About the project
At the time of this project's conception, Lessen was a budding startup with fewer than 30 employees on the product and engineering side. The operations side of the house, however, was large, and that's where the bulk of revenue came from.
Lessen started by building a monolithic central "Command Center" that moved project managers out of spreadsheets and into a more approachable UI. Once command center adoption hit key metrics, the next step was getting service professionals and internal technicians off of antiquated, disconnected solutions, and onto something robust, informative, and reliable. That's where Lessen Pro came in.
$2MM a quarter, managed by PDF
If you've ever worked at a startup, you know you wear multiple hats and constantly go to bat for yourself. During this project, I had to be the voice of the user, evangelize design-driven solutions, push back on leadership, and advocate for consistency across our component system.
Lessen had previously been a construction and project management company. Their core business (turns and renovations on large-scale properties) was tracked through emails, texts, PDFs, and pen and paper. That's $2MM per quarter in revenue, all managed through print-outs and email.
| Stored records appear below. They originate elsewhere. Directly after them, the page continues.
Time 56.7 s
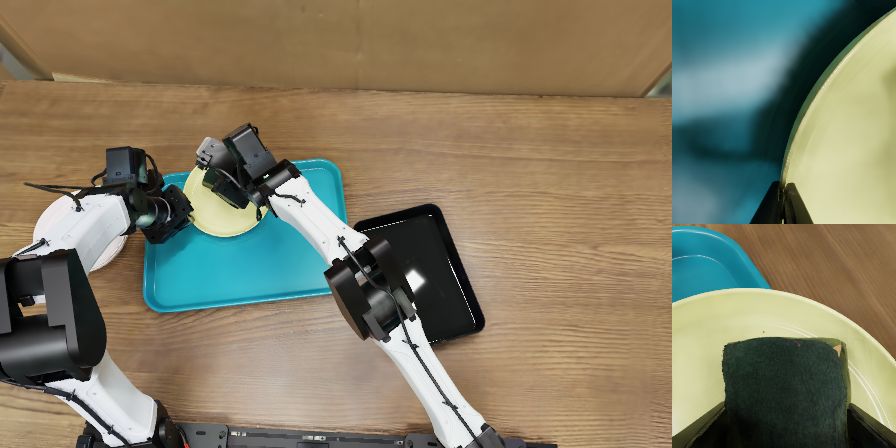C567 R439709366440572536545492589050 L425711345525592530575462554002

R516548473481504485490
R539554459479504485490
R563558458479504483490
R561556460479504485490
Obviously, that's not scalable. Lessen Pro was conceived with three core goals:
- Create a platform for service professionals to view, accept, complete, and get paid for work done for Lessen and its clients
- Get both sides of the house out of emails, spreadsheets, and PDFs and into a single robust solution
- Build the company's first mobile application through scalable, reusable components
Cross-functional, collaborative
This project succeeded thanks to an exceptional cross-functional team: 2 Designers, 1 Product Manager, and 7 Software Engineers. Using agile methodologies and constant collaborative touchpoints, we accurately groomed and planned work throughout the entire product development lifecycle.
How we got there
We started by defining business requirements through user interviews, SME knowledge sessions, and user journey mapping, all vetted with stakeholders before a single wireframe was drawn.
Alongside user interviews, our team shadowed 6 different vendor owner/operators to observe how they handled their day-to-day work and interactions with Lessen. These sessions directly informed our Service Pro personas.
Once personas and requirements were established, we moved quickly to wireframes. Getting early feedback from stakeholders, peers, and users is always the priority; the earlier the better.
There's an important balance to strike when working under a deadline. My motto: "Don't let perfect be the enemy of good." There's no perfect solution, only better ones, and users tell us how to get there. The quicker we can ship a proof of concept, the sooner we can iterate based on real feedback.
Throughout the product lifecycle, we solicited feedback through multiple channels: impromptu reviews, shadowing sessions, and quick surveys. A key method was unmoderated remote testing via Maze, which integrates directly with Figma. Maze creates shareable reports that are embeddable in Jira and other tools, keeping insights visible across the team.
Weathering the unexpected
Throughout the product development lifecycle there were numerous setbacks, compromises, and amazingly collaborative efforts. Here are a few of the more notable ones:
- C-level execs constantly wanted to sway direction and act as the user, including mandating design changes a week before public release
- Working within a new mobile development framework (React Native) required learning mobile design paradigms quickly
- No existing mobile components meant building everything from scratch, which ultimately led to creating Rivet, our internal design system
- Launching first to internal technicians, then adapting for external partners with compressed timelines
- Our Media Service engineering team was based in Belarus and had to be dropped after the Russian invasion of Ukraine, a setback of several months
Selected screens
Below are selected screens and flows from the shipped app, a small glimpse into the many features we created for our users.
Shipped and thriving
We successfully launched Lessen Pro on both the Apple App Store and Google Play in early May 2022. The app gives Lessen real-time visibility into every work order as Pros make updates in the field. Communications are streamlined with accept/decline functionality, status updates, and surfacing the right contact info, and most importantly, it helps Pros get paid faster.
- Accept or decline work orders through a streamlined accept/decline flow
- Check in and out of work orders from the field
- Upload before/after photos of completed tasks
- Invoice Lessen directly for completed work orders
- View and leave comments on assigned work orders
- Contact Lessen support within the app
What I took away
- 1Starting conversations early and having them often with engineering leads is integral to a solid and expected release.
- 2Your Product Manager is your best friend; align early, align often.
- 3A solid product strategy goes a long way to help set direction and shared vision across teams.
- 4Quick, informal feedback is better than no feedback. Don't wait for a perfect prototype.
- 5Setting consistent rules and guidelines around patterns helps guardrail your designs, from yourself and from others.